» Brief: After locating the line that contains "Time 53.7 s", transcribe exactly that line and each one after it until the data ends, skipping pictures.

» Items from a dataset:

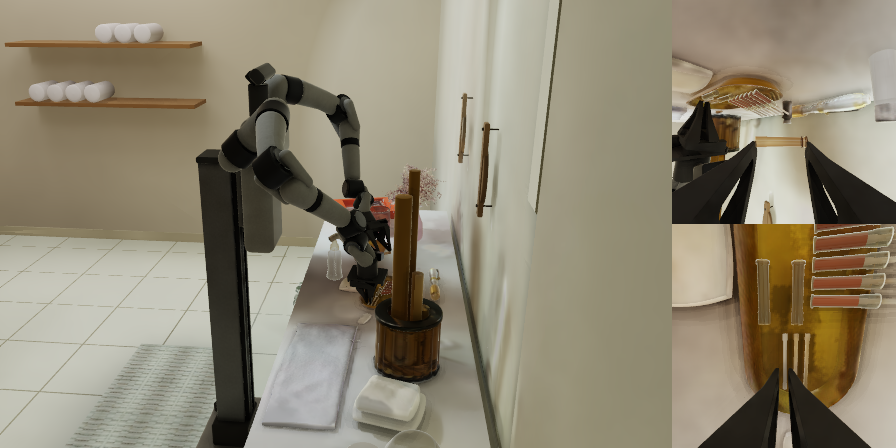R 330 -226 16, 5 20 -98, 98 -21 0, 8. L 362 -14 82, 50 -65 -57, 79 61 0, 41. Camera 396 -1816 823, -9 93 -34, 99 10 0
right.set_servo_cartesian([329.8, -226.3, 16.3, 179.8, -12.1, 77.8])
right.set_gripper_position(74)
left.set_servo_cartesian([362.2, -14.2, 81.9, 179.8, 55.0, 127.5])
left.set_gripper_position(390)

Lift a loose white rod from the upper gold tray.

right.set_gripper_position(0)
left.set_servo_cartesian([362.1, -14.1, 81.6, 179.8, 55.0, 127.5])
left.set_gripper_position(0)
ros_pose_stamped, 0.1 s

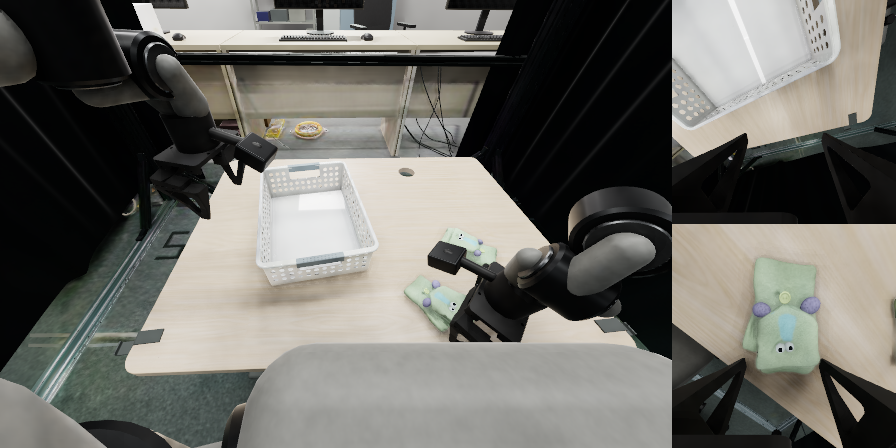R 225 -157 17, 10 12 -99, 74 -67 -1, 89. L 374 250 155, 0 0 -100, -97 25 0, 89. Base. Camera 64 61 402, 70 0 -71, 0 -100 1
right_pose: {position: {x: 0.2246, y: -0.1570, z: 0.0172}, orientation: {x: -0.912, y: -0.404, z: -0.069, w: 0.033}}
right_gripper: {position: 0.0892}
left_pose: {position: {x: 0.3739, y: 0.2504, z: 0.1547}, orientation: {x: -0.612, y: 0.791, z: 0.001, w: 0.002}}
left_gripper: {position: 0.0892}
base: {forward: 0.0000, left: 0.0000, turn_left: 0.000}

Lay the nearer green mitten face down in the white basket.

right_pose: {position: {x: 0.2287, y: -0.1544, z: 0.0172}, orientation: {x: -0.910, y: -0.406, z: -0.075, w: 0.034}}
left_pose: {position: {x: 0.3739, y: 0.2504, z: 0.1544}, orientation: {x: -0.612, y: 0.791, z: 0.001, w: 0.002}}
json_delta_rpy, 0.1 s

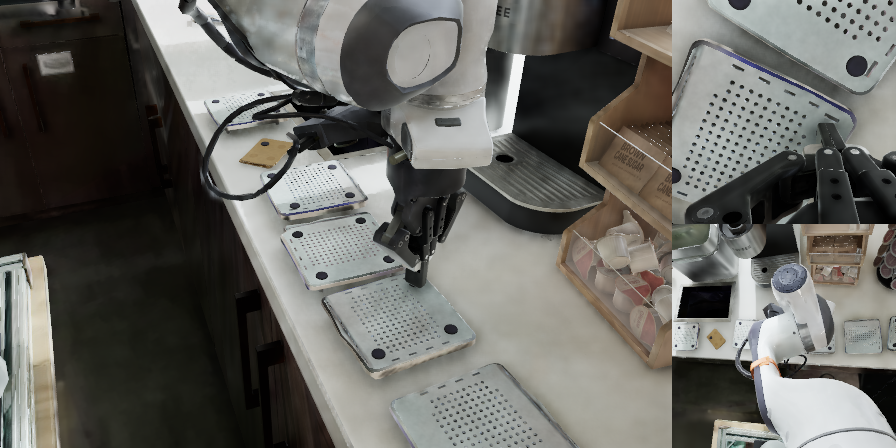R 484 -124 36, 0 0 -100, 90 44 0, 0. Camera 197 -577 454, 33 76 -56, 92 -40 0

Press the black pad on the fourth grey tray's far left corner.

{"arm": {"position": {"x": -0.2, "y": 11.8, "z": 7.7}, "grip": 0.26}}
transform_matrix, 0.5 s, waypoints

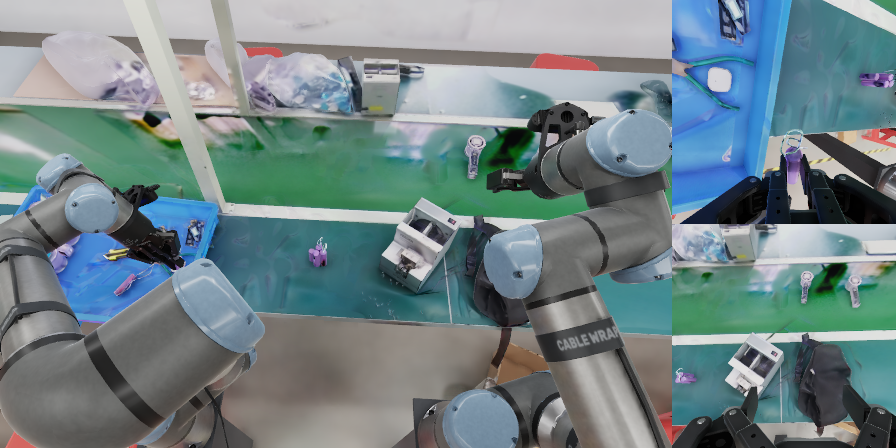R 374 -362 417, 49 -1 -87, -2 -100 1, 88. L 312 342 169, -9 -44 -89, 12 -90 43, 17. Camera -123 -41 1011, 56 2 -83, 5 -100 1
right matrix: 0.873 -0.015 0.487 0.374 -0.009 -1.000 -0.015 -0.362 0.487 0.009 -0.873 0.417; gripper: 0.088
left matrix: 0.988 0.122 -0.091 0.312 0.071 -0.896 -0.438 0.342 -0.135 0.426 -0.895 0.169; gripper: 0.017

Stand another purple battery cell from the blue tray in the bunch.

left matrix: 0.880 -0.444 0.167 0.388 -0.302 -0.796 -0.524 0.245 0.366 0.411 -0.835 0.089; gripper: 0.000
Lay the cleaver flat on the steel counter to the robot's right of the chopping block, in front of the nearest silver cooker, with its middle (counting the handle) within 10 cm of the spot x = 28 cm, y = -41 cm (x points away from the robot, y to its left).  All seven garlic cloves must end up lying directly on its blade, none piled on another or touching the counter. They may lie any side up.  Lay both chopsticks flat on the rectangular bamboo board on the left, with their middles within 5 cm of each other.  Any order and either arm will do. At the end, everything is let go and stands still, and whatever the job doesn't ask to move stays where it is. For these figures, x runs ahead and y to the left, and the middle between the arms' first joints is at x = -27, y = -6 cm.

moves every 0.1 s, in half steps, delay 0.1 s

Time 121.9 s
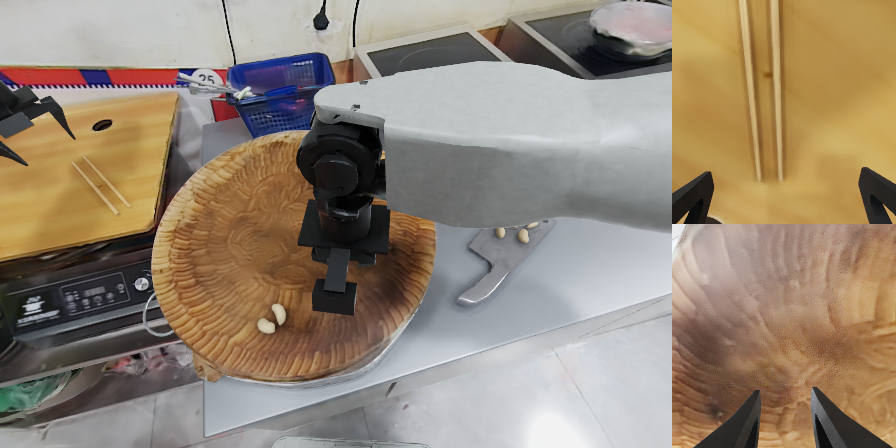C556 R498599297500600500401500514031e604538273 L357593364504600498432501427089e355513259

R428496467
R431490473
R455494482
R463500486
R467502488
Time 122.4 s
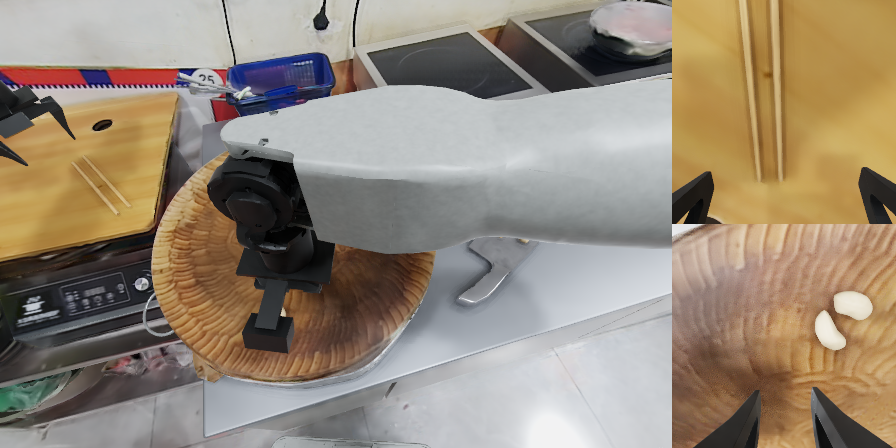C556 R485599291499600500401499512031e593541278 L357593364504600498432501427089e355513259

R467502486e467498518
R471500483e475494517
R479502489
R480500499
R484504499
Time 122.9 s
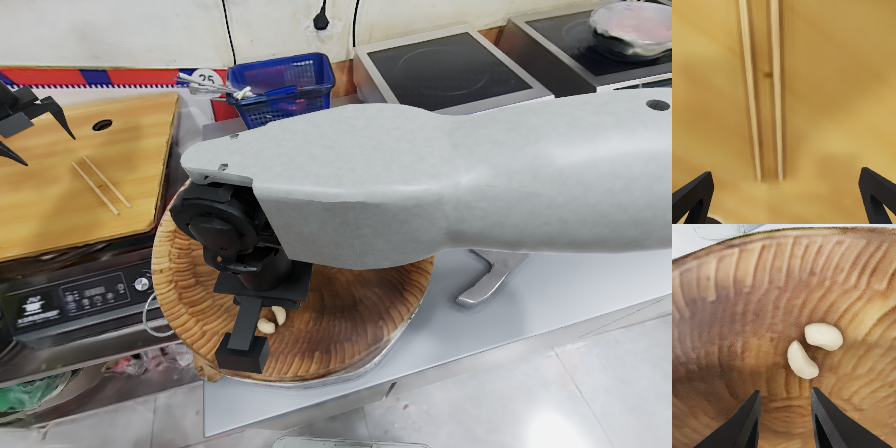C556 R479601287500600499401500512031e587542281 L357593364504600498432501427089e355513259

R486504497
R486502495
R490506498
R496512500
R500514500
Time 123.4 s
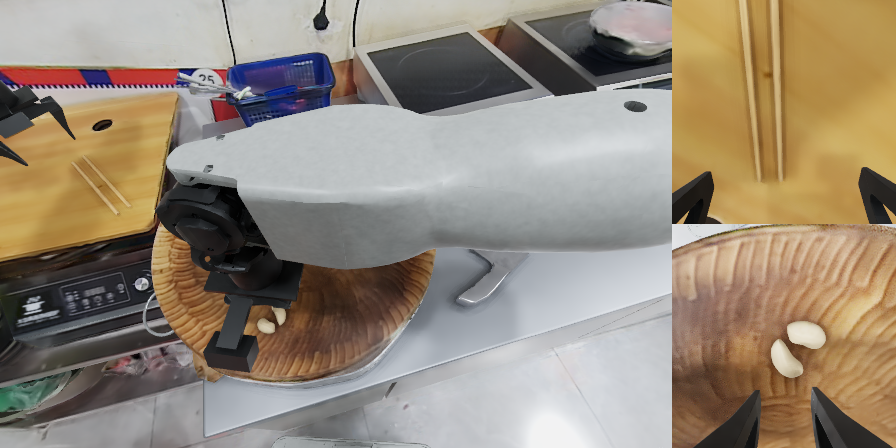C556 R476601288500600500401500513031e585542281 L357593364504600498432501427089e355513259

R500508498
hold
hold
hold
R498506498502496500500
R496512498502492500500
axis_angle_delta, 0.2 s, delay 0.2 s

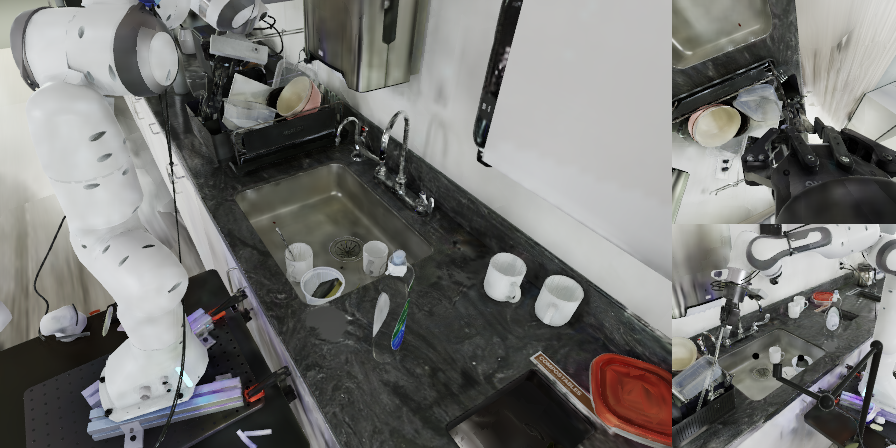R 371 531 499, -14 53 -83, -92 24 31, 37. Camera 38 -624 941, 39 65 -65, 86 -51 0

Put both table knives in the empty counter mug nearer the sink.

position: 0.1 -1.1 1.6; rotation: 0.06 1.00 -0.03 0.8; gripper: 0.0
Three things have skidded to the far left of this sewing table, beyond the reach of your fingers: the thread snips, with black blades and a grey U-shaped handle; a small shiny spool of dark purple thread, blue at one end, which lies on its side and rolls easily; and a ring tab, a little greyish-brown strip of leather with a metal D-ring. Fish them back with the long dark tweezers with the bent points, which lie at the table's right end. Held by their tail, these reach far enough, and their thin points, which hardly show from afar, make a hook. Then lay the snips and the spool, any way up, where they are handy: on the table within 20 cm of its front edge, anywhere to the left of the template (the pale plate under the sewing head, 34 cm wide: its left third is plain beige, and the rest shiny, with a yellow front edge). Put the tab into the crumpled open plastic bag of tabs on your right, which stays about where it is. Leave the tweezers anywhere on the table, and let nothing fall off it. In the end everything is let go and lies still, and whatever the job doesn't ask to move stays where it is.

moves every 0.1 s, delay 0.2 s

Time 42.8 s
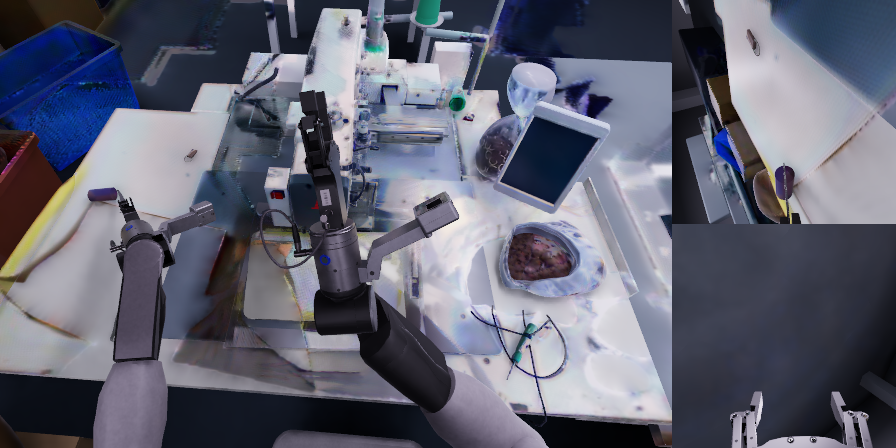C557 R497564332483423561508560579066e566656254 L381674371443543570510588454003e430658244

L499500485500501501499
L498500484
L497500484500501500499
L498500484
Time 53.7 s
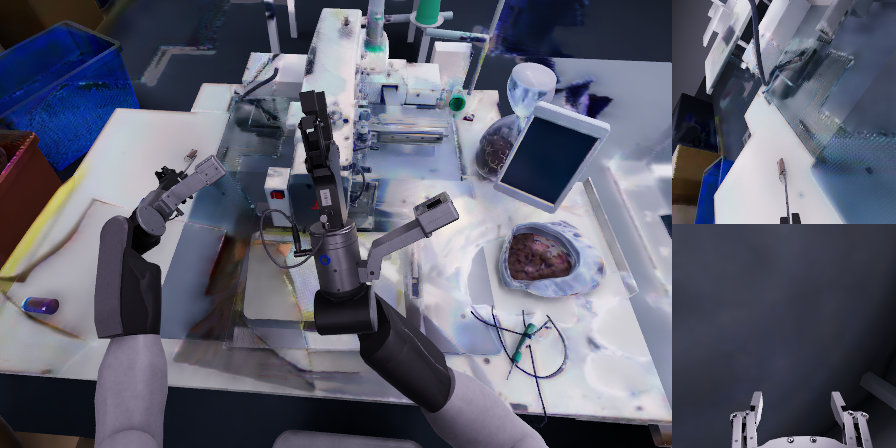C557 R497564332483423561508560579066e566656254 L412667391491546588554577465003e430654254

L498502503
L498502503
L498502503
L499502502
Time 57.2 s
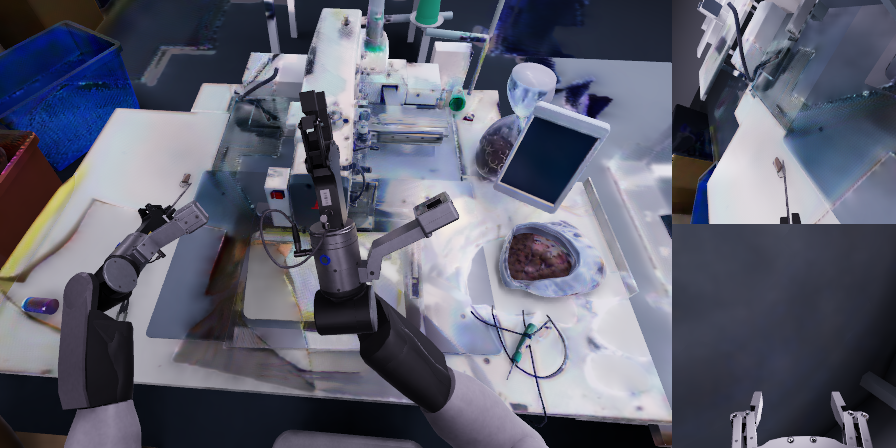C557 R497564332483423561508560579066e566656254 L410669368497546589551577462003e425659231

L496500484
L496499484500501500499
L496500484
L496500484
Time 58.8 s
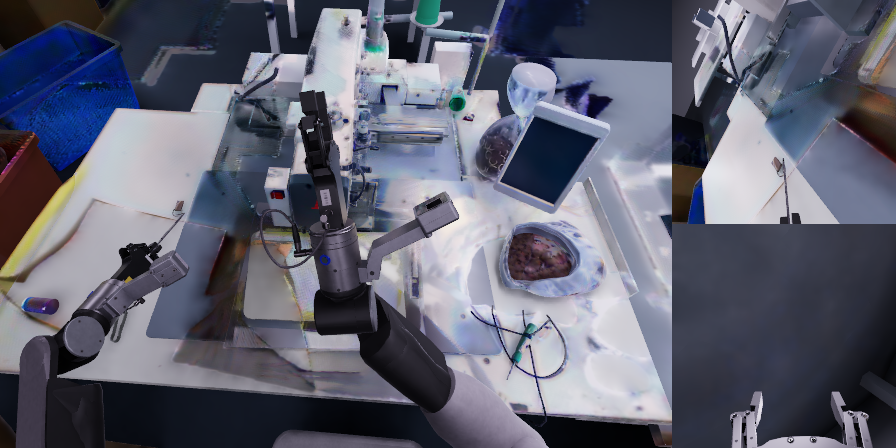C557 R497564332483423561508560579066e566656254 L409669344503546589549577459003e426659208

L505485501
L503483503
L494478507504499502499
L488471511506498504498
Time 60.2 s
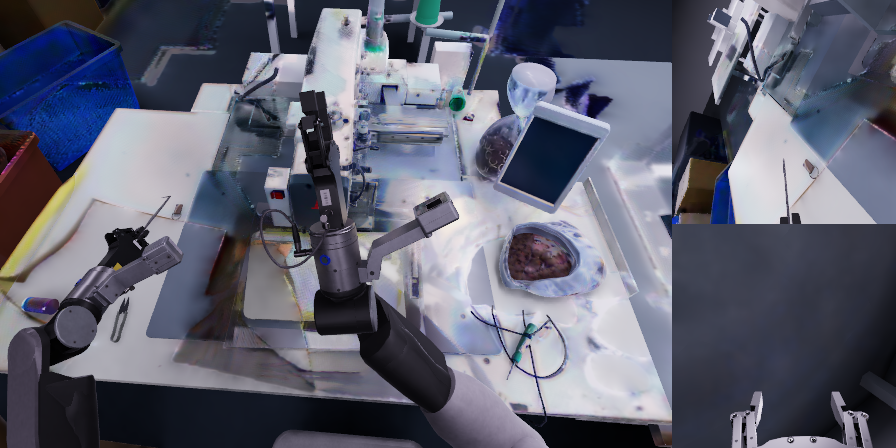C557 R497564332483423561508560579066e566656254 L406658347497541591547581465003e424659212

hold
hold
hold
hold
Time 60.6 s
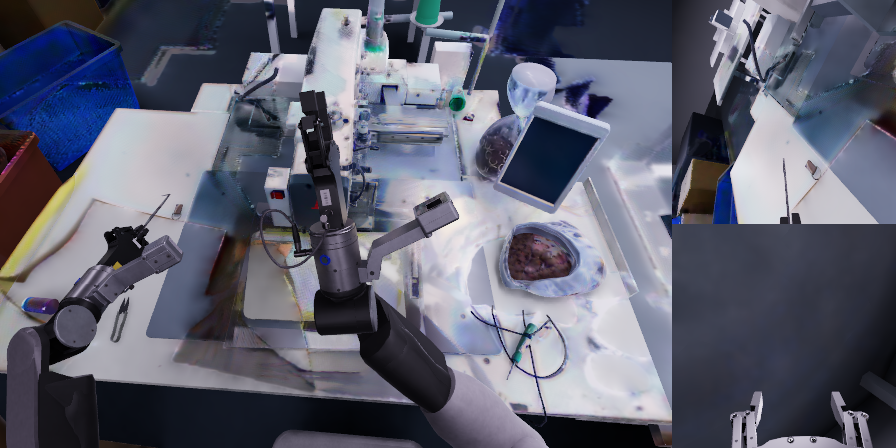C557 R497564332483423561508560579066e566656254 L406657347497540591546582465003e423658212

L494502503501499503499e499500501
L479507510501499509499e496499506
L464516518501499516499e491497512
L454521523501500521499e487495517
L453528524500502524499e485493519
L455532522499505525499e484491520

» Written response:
Time 53.7 s
C557 R497564332483423561508560579066e566656254 L412667391491546588554577465003e430654254

L498502503
L498502503
L498502503
L499502502
Time 57.2 s
C557 R497564332483423561508560579066e566656254 L410669368497546589551577462003e425659231

L496500484
L496499484500501500499
L496500484
L496500484
Time 58.8 s
C557 R497564332483423561508560579066e566656254 L409669344503546589549577459003e426659208

L505485501
L503483503
L494478507504499502499
L488471511506498504498
Time 60.2 s
C557 R497564332483423561508560579066e566656254 L406658347497541591547581465003e424659212

hold
hold
hold
hold
Time 60.6 s
C557 R497564332483423561508560579066e566656254 L406657347497540591546582465003e423658212

L494502503501499503499e499500501
L479507510501499509499e496499506
L464516518501499516499e491497512
L454521523501500521499e487495517
L453528524500502524499e485493519
L455532522499505525499e484491520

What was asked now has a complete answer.